Created on 2007-12-07.22:40:01 by leif, last changed 2008-03-20.19:40:01 by leif.
| File name |
Uploaded |
Type |
Edit |
|
Launcher.py
|
baagaard,
2008-03-20.01:05:01
|
application/x-python |
|
|
LauncherMPICH.py
|
baagaard,
2008-03-20.01:05:01
|
application/x-python |
|
| msg441 (view) |
Author: leif |
Date: 2008-03-20.19:40:01 |
Brad Aagaard wrote:
> I am not sure how to go about setting an interface with the Sun Grid Engine
> scheduler. I have been using a generic shell script to handle ssh key
> generation (copied from the manual) and a shell script to (1) distribute
> files to the local disks on the compute nodes, start the mpd on the correct
> nodes, and (2) run the program. I am not sure how to handle copying the
> appropriate files, which is job dependent, in the context of the scheduler.
I once tried to extend CIG-Pyre to do staging of input/output files. As
you may know, you can put 'inputFile' and 'outputFile' properties in
Pyre's Inventory. (These properties don't seem to be used by any
Pyre-based projects.) I used {input,output}File properties as metadata:
they determined which files needed to be staged in/out of the job.
But the implementation turned into a big mess, and it only ever worked
for LSF.
In general -- and with Pyre projects specifically -- it seems that
people assume the presence of a global filesystem. But the GFS on our
cluster is really slow -- it's best to avoid it. So I may return to
this staging issue at some point.
In the meantime, all I have planned for SGE is automatic batch script
generation and submission, equivalent to what CIG-Pyre already does for
LSF and PBS:
citcoms --job.queue=normal --job.walltime=1*hour ...
The above will automatically generate the LSF/PBS batch script, and
submit it to the queue.

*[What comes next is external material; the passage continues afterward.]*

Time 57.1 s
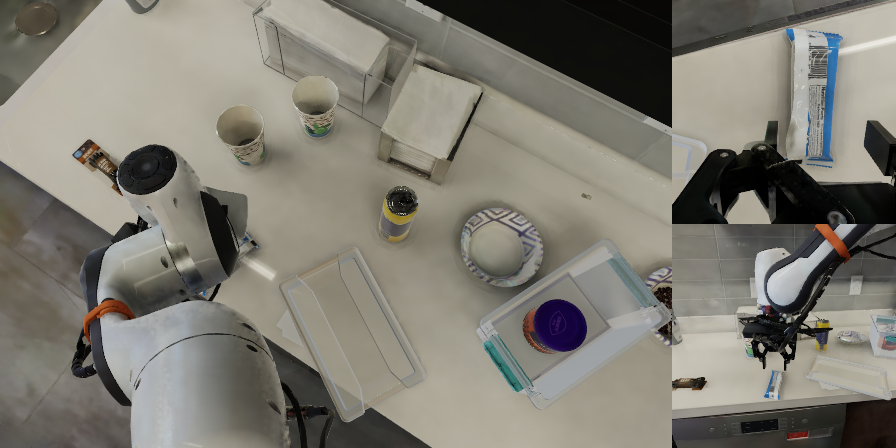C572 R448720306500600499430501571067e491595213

There is some doubt in my mind as to whether a
separate "psub" (Pyre submit) command would have been a better way to go
-- it would have been more familiar/intuitive from a UI standpoint.
Anyway, I would stick with the shell script. :-/
--Leif
|
| msg440 (view) |
Author: baagaard |
Date: 2008-03-20.18:35:01 |
Leif-
You are right. Using the environment variable in the command parameter is the
correct way to handle a queue generated machine file.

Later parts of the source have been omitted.